Like I said, the video 00009.mts is flawed and isn't really worth analyzing, unfortunately. I start the machine at 12 seconds in, only something goes wrong at 24 seconds in and I have to stop it. At 37 second in I start it again (never really waiting for the dot to stay still), and run it until 1:26, only to manually stop it again a few seconds later.

There's also the question of the center of gravity and how it affects the dot. If you look at 00011.mts you'll see how the machines CoG moves forward as I start doing cycles. However, because it is strung up by 4 strings, the strings will want to stay horizontal, eventually (as that's the lowest energy state). So when I activate the machine the gyros move forward, causing the "wagon" part to move back, causing the strings to... (pardon my bad english) go from vertical to a slight angle. This is corrected as the strings will "want to" remain vertical, sooooo... I don't know if that would affect the dots placement, meaning it would stay more to the right side of the line than the left, even if no propulsion occurred.

When a cycle is completed, the center of gravity shouldn't have shifted. But that doesn't mean the dot will stay stationary after a cycle, nor does the dot measure the center of gravity, as it's attached to the wagon part. It'll always need some time to come to a complete stop.

Physics is hard.

K^2: What do you think about doing cycles during it's back-swing versus it's forward swing? Doing them during the forward swing increases the swing momentum. What if doing them during the backwards swing doesn't increase swing momentum? What would you think?

Edited April 8, 2014 by M Drive

[J.Random]

Gyroscopic inertial drives don't work. Russians have tested it. We were stupid enough to launch an actual satellite with this thing on board.

[M Drive]

I'm back from performing new experiments. I'm hungry as hell, so I'll make it short. I was able to accelerate the machine in one direction only, the direction of travel (forward), which is the direction it is designed to go. This means it was easy to get it into a swinging motion, as long as you kept doing cycles as it swung forward.

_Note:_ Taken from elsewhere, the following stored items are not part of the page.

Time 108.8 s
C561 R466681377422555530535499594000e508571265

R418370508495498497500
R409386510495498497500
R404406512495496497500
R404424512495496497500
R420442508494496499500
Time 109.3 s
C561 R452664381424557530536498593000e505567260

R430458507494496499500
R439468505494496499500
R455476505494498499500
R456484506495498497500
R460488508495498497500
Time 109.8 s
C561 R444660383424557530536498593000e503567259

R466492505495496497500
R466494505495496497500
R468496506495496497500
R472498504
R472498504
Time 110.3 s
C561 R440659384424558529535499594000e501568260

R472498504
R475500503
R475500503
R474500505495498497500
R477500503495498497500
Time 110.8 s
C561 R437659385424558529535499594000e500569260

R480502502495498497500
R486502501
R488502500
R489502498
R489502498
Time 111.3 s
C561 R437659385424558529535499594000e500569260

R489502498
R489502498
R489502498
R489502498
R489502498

This is the interesting part though. If I did cycles as it swung backwards the swinging would stop, decelerate. I don't think even a kid on a swing could do that.

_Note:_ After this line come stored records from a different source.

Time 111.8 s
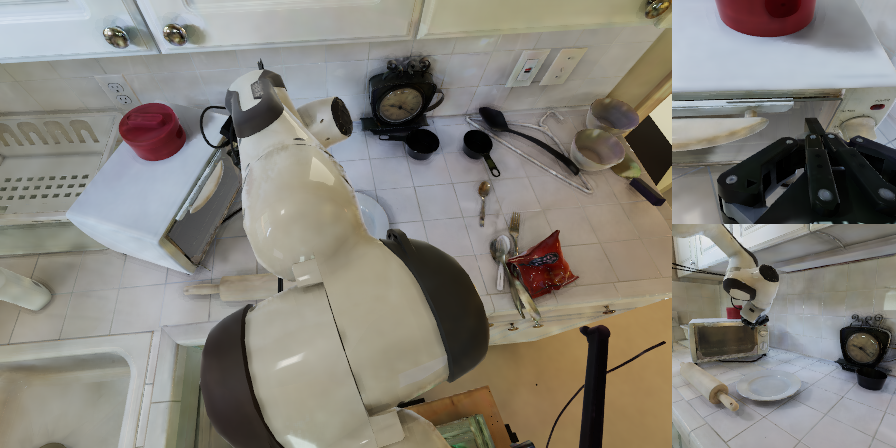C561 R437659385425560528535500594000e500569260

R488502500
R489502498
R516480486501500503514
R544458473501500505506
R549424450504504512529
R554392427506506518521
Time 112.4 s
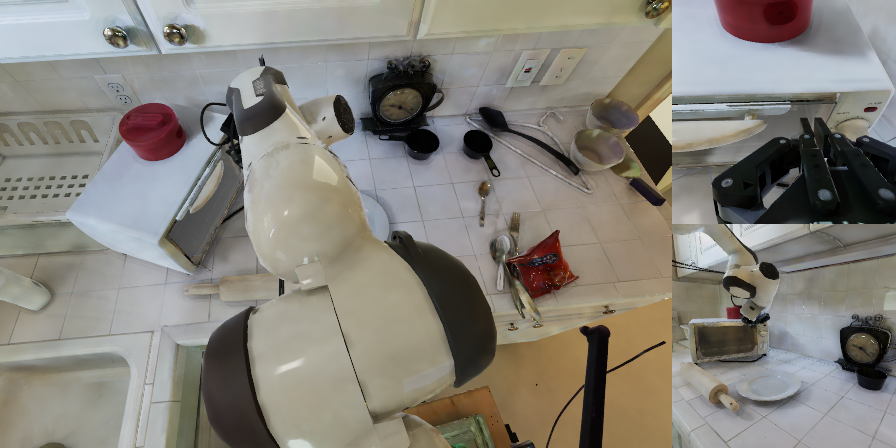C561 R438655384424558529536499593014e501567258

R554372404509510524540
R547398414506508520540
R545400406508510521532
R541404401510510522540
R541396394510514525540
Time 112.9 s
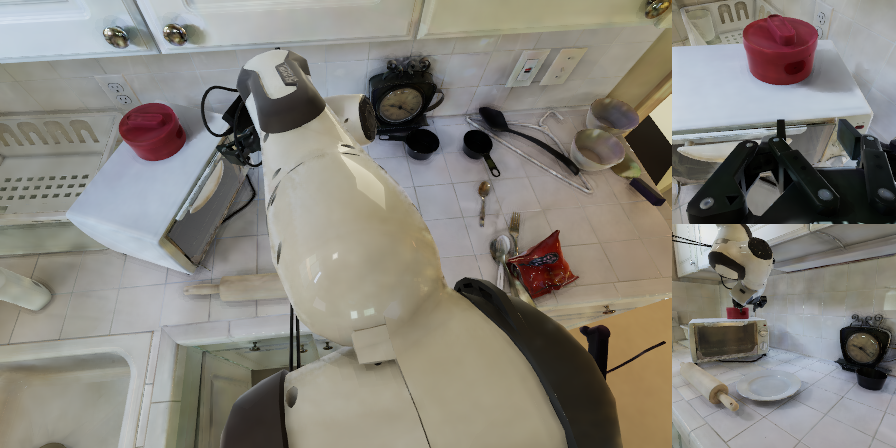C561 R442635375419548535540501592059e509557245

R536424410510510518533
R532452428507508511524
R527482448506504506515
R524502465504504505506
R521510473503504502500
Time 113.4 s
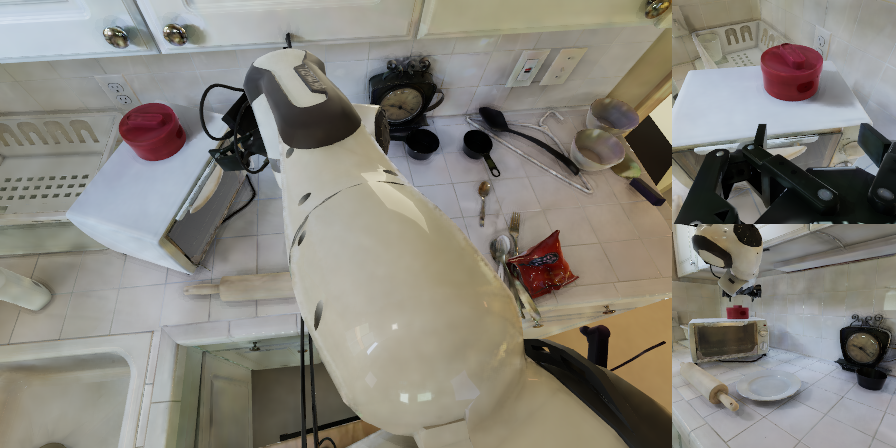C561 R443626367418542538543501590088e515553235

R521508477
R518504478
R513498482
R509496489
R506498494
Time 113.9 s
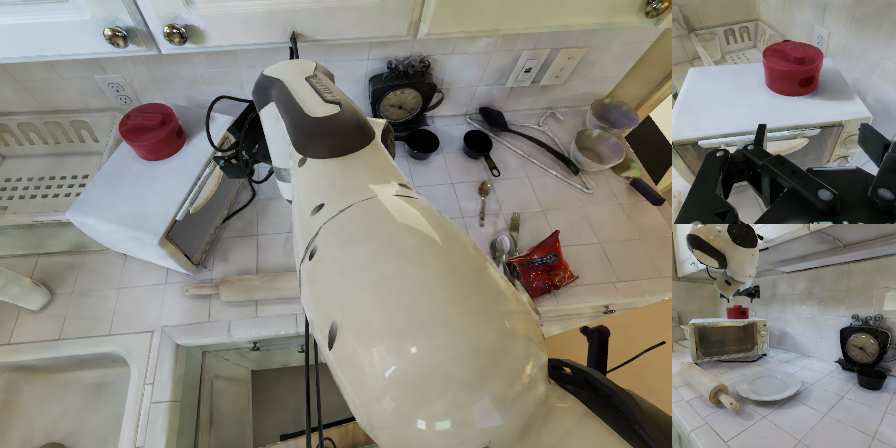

I did several attempts at passing the pendulum experiment, but it was hard to notice with your naked eye if the dot stayed more on one side than the other.

I recorded everything, and here it is:

https://mega.co.nz/#!MQIhwbCJ!l_4nMFWCw-HHnLOF7SCqI9MWuFIIDqE3qRyPMWWIve8

https://mega.co.nz/#!cAYgXb5J!T_Q4cberuHMGOoN2-O2k8P0jf1bPZ-QaAM9uKXlLG9g

https://mega.co.nz/#!lcIDVShZ!_hNiVzMxwZHmOdXx6uTYSyL5kLd-aFqhrWbD4m7PEEI

https://mega.co.nz/#!JUJE1Y5Q!sw2z0oPuSluyh9h1vsDu0tmACkfy5ZQmKY1gt6IfPPs

https://mega.co.nz/#!QN5wRZxI!VKgp6kcluSbFD7tekyBuWFNFplyOEHanhqvLrI_h2W4

https://mega.co.nz/#!cQQTwZob!x6V4LIisdZqTIsX3_XteGfmEpawlLyf_ZE7QHiPXLQ0

https://mega.co.nz/#!4JZEgJLZ!iABc7watO2BWIYc2SDPM7dgVLgQnPPsbR2tZZOrSrQ8

https://mega.co.nz/#!lZpGnSgD!AJeYBnxdkmo7-aqIJL5rmiZGKP_7CFvZru0l2RaNNdI

https://mega.co.nz/#!gV5FBCJT!S0xAC9A_3Ww2pFGQ8gG0pxP80OO5hIpltclIuZL8XBA

https://mega.co.nz/#!8MgmARyT!zvhwcWf-rJrghQcIwPhWBim2brpSBzbE5lfqqmJHV1Q

(The missing videos are errors in recording, they were only a few seconds long.)

[N_las]

A kid can stop the movement of the swing by shifting its center of mass, the same way it can increase the swing movement. But maybe thats not what you mean. I take a look at the videos. Can you do a quick overview which video contains what?